Both CVO HA nodes in Azure randomly shutdown at few days intervals
Applies to
- Cloud Volumes ONTAP
- Azure
Issue
Both CVO HA nodes in Azure randomly shutdown with takeover at irregular intervals.
EMS logs
report an initiated shutdown:Node-01
Fri Jul 28 20:07:58 +0100 [node-01: shutdown_thread0: ha.localNodeShutDown:notice]: Shutdown of the local node has been initiated with inhibit_takeover set to FALSE.

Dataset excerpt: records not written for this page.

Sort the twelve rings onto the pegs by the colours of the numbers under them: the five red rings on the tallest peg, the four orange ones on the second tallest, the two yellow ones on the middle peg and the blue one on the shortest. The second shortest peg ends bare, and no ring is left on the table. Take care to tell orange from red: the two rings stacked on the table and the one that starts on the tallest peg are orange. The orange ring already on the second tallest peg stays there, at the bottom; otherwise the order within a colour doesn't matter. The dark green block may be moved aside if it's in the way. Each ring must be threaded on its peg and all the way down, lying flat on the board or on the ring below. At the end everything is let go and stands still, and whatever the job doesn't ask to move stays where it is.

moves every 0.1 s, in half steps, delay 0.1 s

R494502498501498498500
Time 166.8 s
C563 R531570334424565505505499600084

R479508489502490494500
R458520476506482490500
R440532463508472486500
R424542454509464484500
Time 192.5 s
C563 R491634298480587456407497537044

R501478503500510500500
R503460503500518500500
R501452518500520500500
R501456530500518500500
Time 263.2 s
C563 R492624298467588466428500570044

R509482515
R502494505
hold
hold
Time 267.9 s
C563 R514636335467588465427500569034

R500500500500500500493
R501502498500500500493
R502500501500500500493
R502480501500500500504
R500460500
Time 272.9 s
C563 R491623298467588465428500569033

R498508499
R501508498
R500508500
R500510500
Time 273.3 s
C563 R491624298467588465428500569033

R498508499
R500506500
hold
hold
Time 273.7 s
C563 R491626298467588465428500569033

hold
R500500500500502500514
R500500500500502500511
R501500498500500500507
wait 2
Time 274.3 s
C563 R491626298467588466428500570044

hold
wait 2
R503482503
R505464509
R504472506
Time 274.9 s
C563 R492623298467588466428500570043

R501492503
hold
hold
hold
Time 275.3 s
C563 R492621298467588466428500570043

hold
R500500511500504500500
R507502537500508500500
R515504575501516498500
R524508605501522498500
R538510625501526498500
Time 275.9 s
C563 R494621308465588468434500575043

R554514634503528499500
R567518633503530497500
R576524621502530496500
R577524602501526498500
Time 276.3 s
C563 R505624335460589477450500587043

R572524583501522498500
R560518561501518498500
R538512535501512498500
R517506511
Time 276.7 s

Fri Jul 28 20:07:58 +0100 [node-01: cf_main: cf.fsm.takeoverOfPartnerDisabled:error]: Failover monitor: takeover of node-02 disabled (local halt in progress).
Fri Jul 28 20:08:06 +0100 [node-01: shutdown_thread0: kern.shutdown:notice]: System shut down because : "D-blade Halting".
Node-02
Fri Jul 28 20:08:08 +0100 [node-02: cf_main: cf.fsm.takeover.on.halt:info]: Failover monitor: Node initiated automatic takeover after detecting that its partner node has halted.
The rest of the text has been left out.